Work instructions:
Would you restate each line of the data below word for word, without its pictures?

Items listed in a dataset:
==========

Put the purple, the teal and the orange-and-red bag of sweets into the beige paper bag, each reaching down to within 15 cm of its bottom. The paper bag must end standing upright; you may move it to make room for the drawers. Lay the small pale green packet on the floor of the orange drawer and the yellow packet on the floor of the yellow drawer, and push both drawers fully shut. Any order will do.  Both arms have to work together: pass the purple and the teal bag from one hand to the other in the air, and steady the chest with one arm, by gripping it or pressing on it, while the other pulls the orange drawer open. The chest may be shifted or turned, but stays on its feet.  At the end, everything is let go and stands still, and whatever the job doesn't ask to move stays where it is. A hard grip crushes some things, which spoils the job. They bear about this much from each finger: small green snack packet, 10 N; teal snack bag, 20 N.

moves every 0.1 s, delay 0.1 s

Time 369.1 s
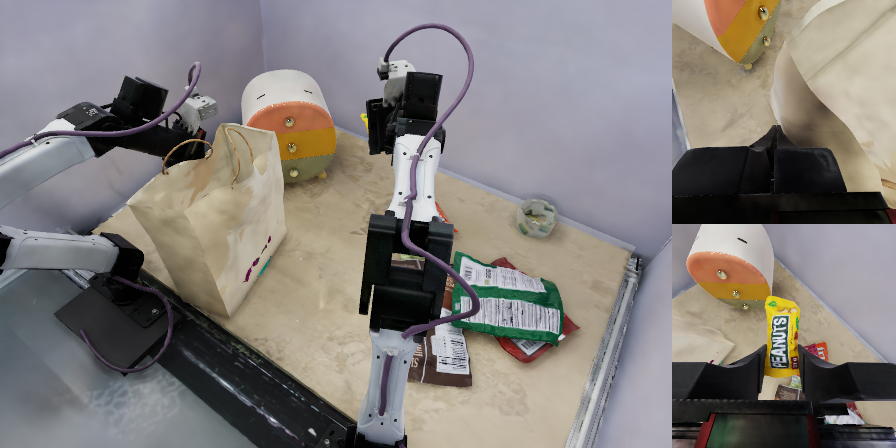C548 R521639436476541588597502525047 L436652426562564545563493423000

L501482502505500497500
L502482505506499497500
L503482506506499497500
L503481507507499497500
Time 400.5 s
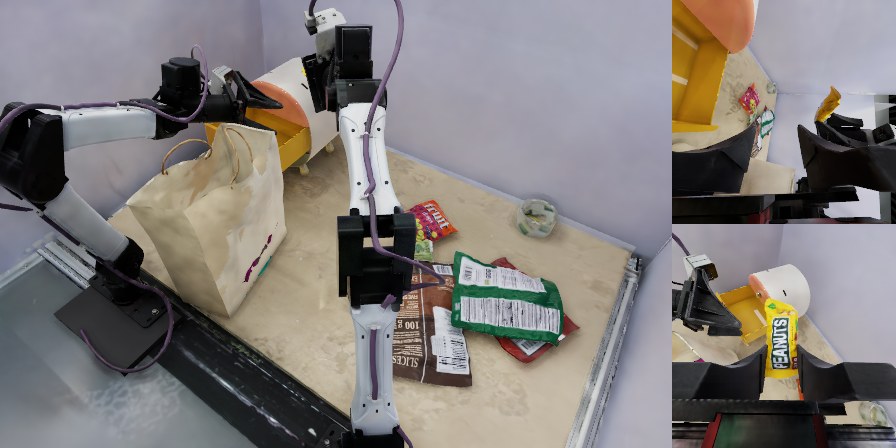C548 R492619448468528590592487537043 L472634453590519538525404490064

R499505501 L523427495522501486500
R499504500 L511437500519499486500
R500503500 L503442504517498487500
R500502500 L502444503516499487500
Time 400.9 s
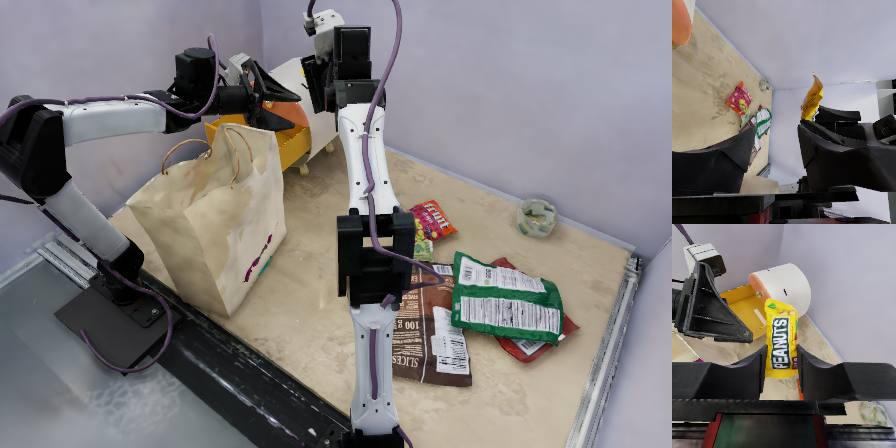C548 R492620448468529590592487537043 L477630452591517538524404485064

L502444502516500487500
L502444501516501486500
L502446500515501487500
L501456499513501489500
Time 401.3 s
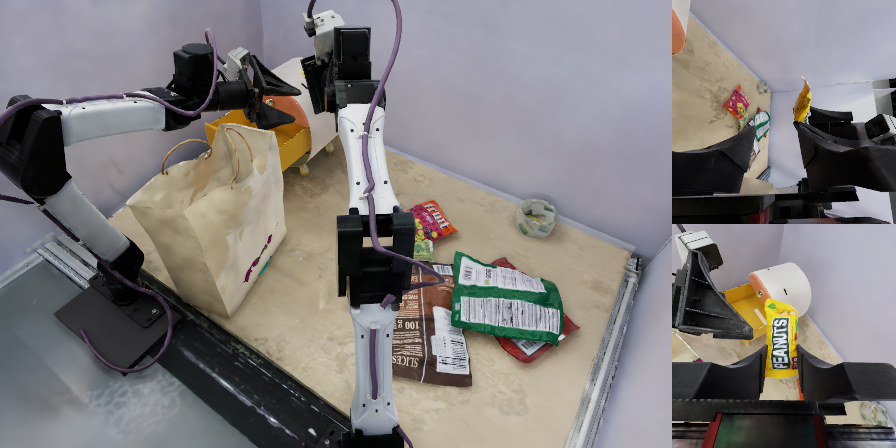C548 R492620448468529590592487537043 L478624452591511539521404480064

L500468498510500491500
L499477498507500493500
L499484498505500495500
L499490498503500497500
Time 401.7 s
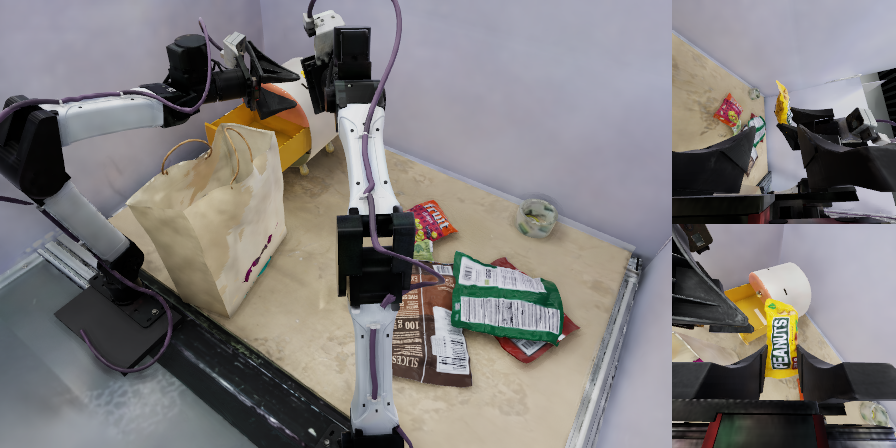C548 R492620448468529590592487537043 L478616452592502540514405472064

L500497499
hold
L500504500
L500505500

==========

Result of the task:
Put the purple, the teal and the orange-and-red bag of sweets into the beige paper bag, each reaching down to within 15 cm of its bottom. The paper bag must end standing upright; you may move it to make room for the drawers. Lay the small pale green packet on the floor of the orange drawer and the yellow packet on the floor of the yellow drawer, and push both drawers fully shut. Any order will do.  Both arms have to work together: pass the purple and the teal bag from one hand to the other in the air, and steady the chest with one arm, by gripping it or pressing on it, while the other pulls the orange drawer open. The chest may be shifted or turned, but stays on its feet.  At the end, everything is let go and stands still, and whatever the job doesn't ask to move stays where it is. A hard grip crushes some things, which spoils the job. They bear about this much from each finger: small green snack packet, 10 N; teal snack bag, 20 N.

moves every 0.1 s, delay 0.1 s

Time 369.1 s
C548 R521639436476541588597502525047 L436652426562564545563493423000

L501482502505500497500
L502482505506499497500
L503482506506499497500
L503481507507499497500
Time 400.5 s
C548 R492619448468528590592487537043 L472634453590519538525404490064

R499505501 L523427495522501486500
R499504500 L511437500519499486500
R500503500 L503442504517498487500
R500502500 L502444503516499487500
Time 400.9 s
C548 R492620448468529590592487537043 L477630452591517538524404485064

L502444502516500487500
L502444501516501486500
L502446500515501487500
L501456499513501489500
Time 401.3 s
C548 R492620448468529590592487537043 L478624452591511539521404480064

L500468498510500491500
L499477498507500493500
L499484498505500495500
L499490498503500497500
Time 401.7 s
C548 R492620448468529590592487537043 L478616452592502540514405472064

L500497499
hold
L500504500
L500505500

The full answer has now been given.